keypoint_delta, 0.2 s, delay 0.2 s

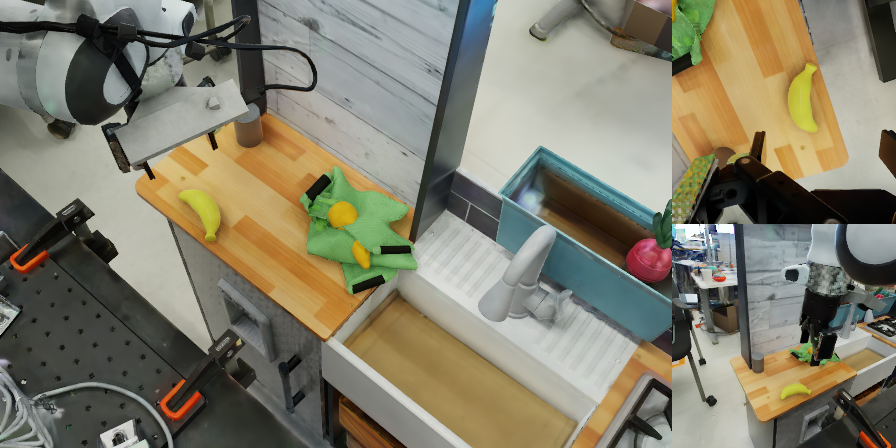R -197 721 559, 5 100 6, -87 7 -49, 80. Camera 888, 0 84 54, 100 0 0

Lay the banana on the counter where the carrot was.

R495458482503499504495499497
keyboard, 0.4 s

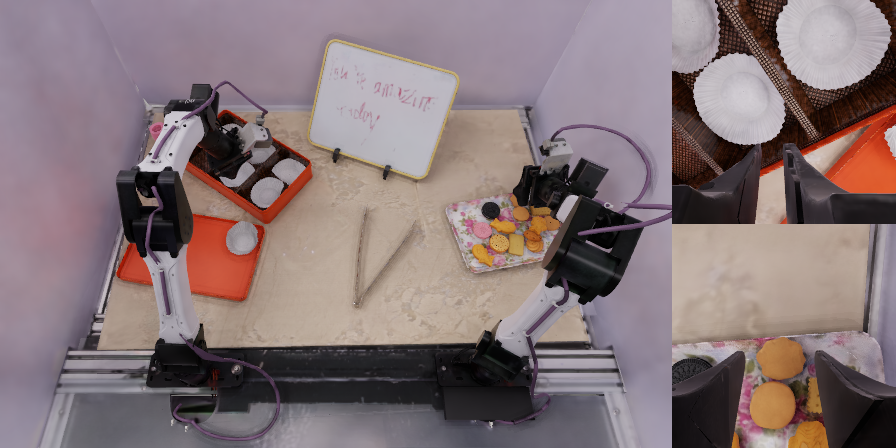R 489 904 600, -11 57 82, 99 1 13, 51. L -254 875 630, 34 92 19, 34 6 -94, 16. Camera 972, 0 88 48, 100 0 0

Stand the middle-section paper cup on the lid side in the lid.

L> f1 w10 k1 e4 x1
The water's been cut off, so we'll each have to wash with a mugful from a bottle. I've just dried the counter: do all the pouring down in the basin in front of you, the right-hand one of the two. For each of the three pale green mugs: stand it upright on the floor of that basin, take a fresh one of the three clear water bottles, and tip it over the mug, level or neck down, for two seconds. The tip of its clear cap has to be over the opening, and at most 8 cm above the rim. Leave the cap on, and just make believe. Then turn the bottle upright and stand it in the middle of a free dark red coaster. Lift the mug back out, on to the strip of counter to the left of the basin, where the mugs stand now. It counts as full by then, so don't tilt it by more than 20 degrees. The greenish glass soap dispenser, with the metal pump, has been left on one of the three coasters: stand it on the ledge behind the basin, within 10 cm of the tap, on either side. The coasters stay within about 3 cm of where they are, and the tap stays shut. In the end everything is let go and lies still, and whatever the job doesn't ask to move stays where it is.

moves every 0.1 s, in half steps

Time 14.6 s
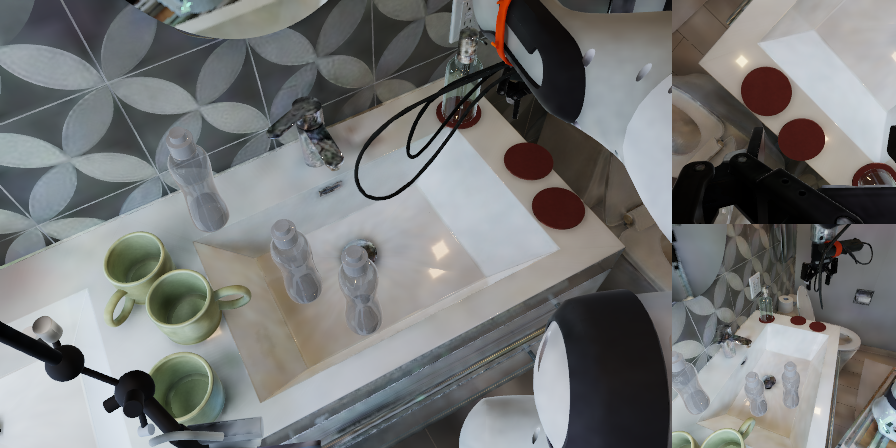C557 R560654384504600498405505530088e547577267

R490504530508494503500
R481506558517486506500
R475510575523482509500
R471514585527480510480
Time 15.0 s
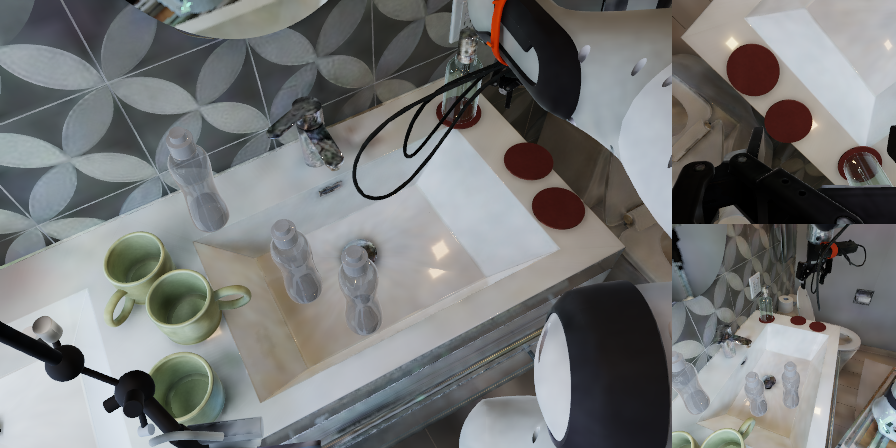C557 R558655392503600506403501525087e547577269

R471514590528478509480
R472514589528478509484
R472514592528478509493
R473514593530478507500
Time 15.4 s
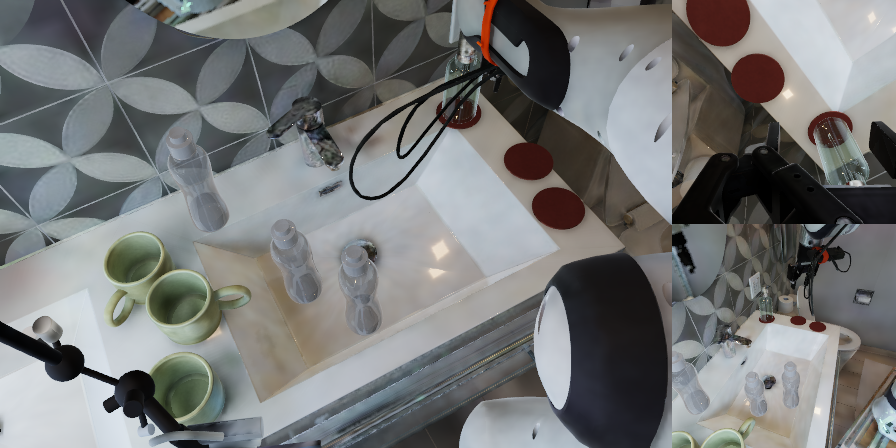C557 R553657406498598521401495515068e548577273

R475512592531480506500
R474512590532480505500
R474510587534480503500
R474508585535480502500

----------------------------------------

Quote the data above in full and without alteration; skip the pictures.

keypoint_delta, 0.2 s, delay 0.2 s

R -197 721 559, 5 100 6, -87 7 -49, 80. Camera 888, 0 84 54, 100 0 0

Lay the banana on the counter where the carrot was.

R495458482503499504495499497
keyboard, 0.4 s

R 489 904 600, -11 57 82, 99 1 13, 51. L -254 875 630, 34 92 19, 34 6 -94, 16. Camera 972, 0 88 48, 100 0 0

Stand the middle-section paper cup on the lid side in the lid.

L> f1 w10 k1 e4 x1
The water's been cut off, so we'll each have to wash with a mugful from a bottle. I've just dried the counter: do all the pouring down in the basin in front of you, the right-hand one of the two. For each of the three pale green mugs: stand it upright on the floor of that basin, take a fresh one of the three clear water bottles, and tip it over the mug, level or neck down, for two seconds. The tip of its clear cap has to be over the opening, and at most 8 cm above the rim. Leave the cap on, and just make believe. Then turn the bottle upright and stand it in the middle of a free dark red coaster. Lift the mug back out, on to the strip of counter to the left of the basin, where the mugs stand now. It counts as full by then, so don't tilt it by more than 20 degrees. The greenish glass soap dispenser, with the metal pump, has been left on one of the three coasters: stand it on the ledge behind the basin, within 10 cm of the tap, on either side. The coasters stay within about 3 cm of where they are, and the tap stays shut. In the end everything is let go and lies still, and whatever the job doesn't ask to move stays where it is.

moves every 0.1 s, in half steps

Time 14.6 s
C557 R560654384504600498405505530088e547577267

R490504530508494503500
R481506558517486506500
R475510575523482509500
R471514585527480510480
Time 15.0 s
C557 R558655392503600506403501525087e547577269

R471514590528478509480
R472514589528478509484
R472514592528478509493
R473514593530478507500
Time 15.4 s
C557 R553657406498598521401495515068e548577273

R475512592531480506500
R474512590532480505500
R474510587534480503500
R474508585535480502500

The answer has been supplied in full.